Canberra, 1955: Home Beautiful special feature
In my large pile of vintage home and fashion magazines, which I am slowly scanning my way through, there is this:
A March 1955 special feature on Canberra. Canberra was a relatively new city, and after WWII, modern architecture sprang up everywhere alongside the original Californian bungalows and (almost Arts and Crafts) cottages. There are many excellent examples, and the best place to read about them is the Canberra House blog. One of these excellent houses is actually up for sale: an Alex Jelinek house at 10 Gawler St, Deakin.
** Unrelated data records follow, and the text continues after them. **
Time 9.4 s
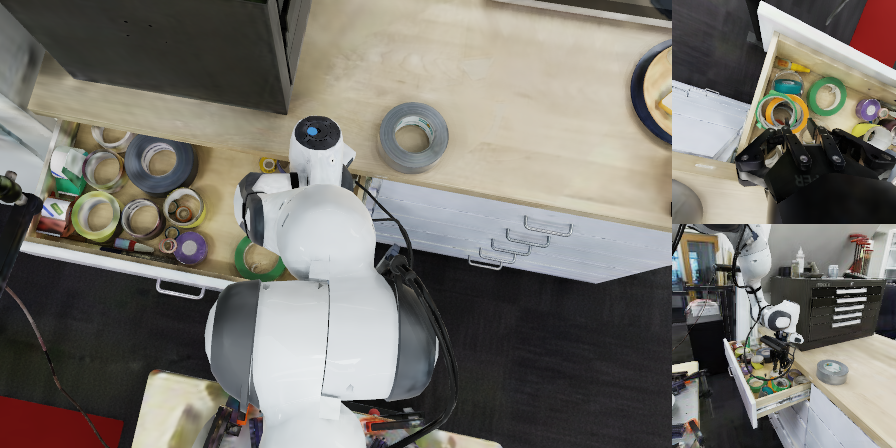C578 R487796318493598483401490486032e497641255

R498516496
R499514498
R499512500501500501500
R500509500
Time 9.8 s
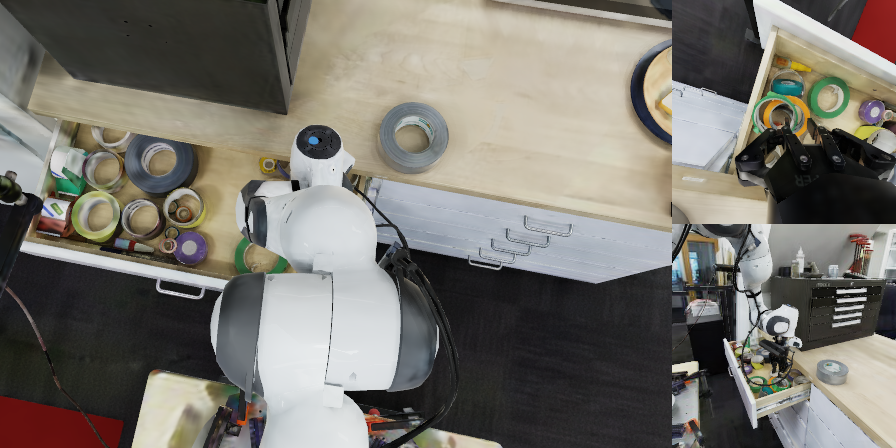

It comes with its custom made Krimper furniture! Price is ‘by negotiation’. Canberra prices are pretty outrageous even for ordinary houses, but if I was the kind of person who had a lot of money to spend on a house, I’d be up for this one. Looking at the pictures, I wonder if those are the original bathrooms. The fittings look kind of 1978 and out-of-place.
Anyway, the Home Beautiful feature has sections on public architecture, such as at ANU; private homes, including floor plans and interiors; and local craftspeople making pottery and furniture. I’ve put it all into a PDF for download, it’s 30MB: Home Beautiful Goes to Canberra – March 1955.
Tags: 1950s, 1955, acrchitecture, architecture, canberra, floor plans, furniture, Home Beautiful, houses, Housing, magazine, mid-century modern, modernist, pottery, retro, vintage




I had the pleasure of visiting Canberra, Australia 2 years ago. It actually still reminds me of these old magazines. The capital is so pristine and clean. We were there on a Sunday and it looked like we were in the middle of a Star Trek episode and all the people were zapped out of the city — but yet it stood there clean, modern and untouched. I have to add that the Aussie people were great. Also — they have a fabulous harp maker — Andrew Thom Harps (in Tasmania — yes like the devil). Uniquely designed harps with warm rich sounds. I have two of his harps and couldnt be happier with them.
Hi Lisa! I actually used to have an Andrew Thom harp, and it was brilliant. I only sold it because I am mostly concentrating on my pedal harp now and I wanted it to go to someone who would play it every day like harps should.